Türkiye'nin büyük bir kısmını etkileyen sıcak hava ve nem dalgası, sadece bunaltmakla kalmıyor. Aynı zamanda hayati riskler de oluşturuyor. İstanbul'da nem oranının yüzde 99 ile rekor seviyelere ulaşmasının ardından Gastroenteroloji Uzmanı Prof. Dr. Vedat Göral, nem çarpması ve sıcak çarpmasının birbirinden farklı olduğunu ve her ikisinin de sağlık açısından büyük riskler barındırdığını ifade ediyor.

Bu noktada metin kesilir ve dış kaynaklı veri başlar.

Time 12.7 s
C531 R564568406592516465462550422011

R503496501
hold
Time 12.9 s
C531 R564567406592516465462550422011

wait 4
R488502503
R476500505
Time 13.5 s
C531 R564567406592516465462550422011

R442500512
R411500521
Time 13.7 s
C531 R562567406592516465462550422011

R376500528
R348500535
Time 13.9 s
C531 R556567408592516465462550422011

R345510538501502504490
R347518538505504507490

BULANTI, ATEŞ VE KUSMAYA DİKKAT!
Nem çarpması, yüksek nemin olduğu ortamlarda vücudun terleme mekanizmasını etkileyerek soğutma yeteneğini azaltması sonucu ortaya çıkar. Aşırı terleme, halsizlik, baş ağrısı, baş dönmesi, bulantı ve kusma, vücudun tehlikeye karşı ilk alarmıdır. Yaşlılar, bebekler ve kronik hastalar en riskli gruptur. Isı çarpması ise vücut sıcaklığının aşırı yükselmesi ve terleme mekanizmasının başarısız olması sonucu ortaya çıkar. Yüksek hayati tehlike arz eder. Cilt kızarır, kurur ve terleme durur; bilinç kaybı, nöbet geçirme gibi ciddi belirtiler görülür. Risk grubunda bebeklerden yaşlılara kadar geniş bir kitle vardır.

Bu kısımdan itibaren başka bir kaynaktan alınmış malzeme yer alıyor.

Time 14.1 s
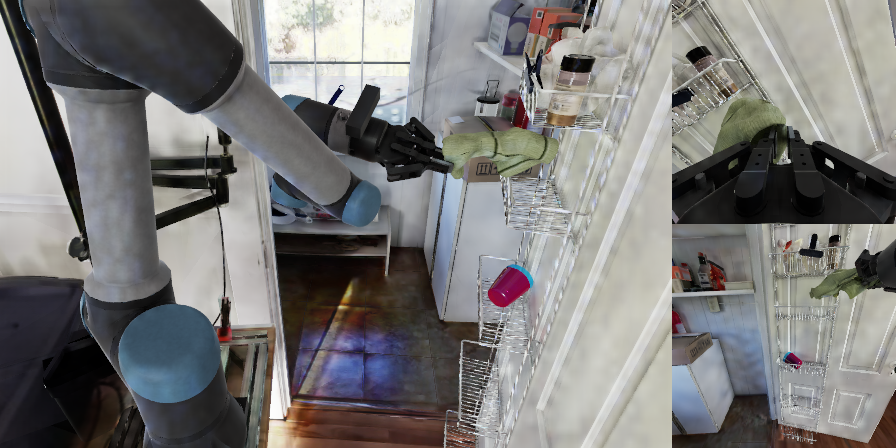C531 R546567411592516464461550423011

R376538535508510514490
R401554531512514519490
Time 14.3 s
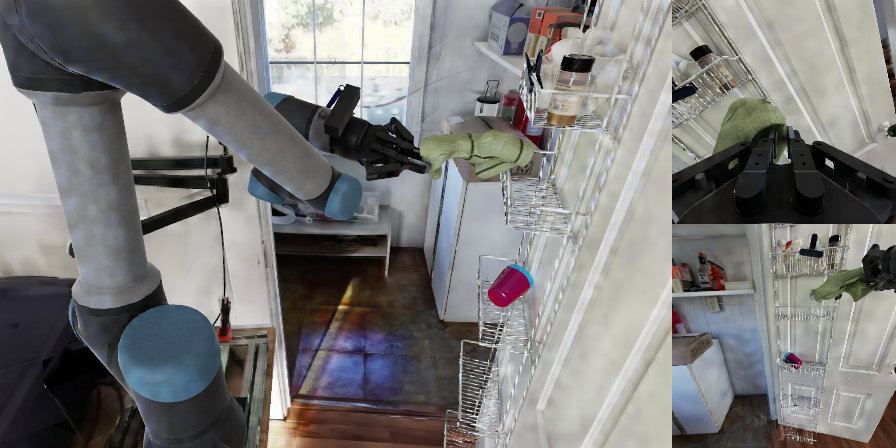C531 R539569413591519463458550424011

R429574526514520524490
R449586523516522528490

BUHAR BEYNE GİDEN KANI AZALTIYOR
Yüksek nemli havanın damarlar ve kaslar, sinir sistemi ve kan pH'ının düzenlenmesinde hayati öneme sahip elektrolitler üzerindeki olumsuz etkiler oluşturuyor. Yeterince su içilmemişse, damarlar genişler ve beyne giden kan akışı azalır, bayılma riski artar. Ayakta kalma veya otururken aniden kalkma durumunda bayılma riski yüksektir. Kas krampları veya spazmlar, elektrolit kaybının belirtileridir. Nemli ortamlarda mantar enfeksiyonu riskine dikkat edilmeli. Kişisel temizlik ve gıda hijyenine çok dikkat edilmeli. Ayrıca, nem ve ısı artışında mide daha asidik hale gelebilir.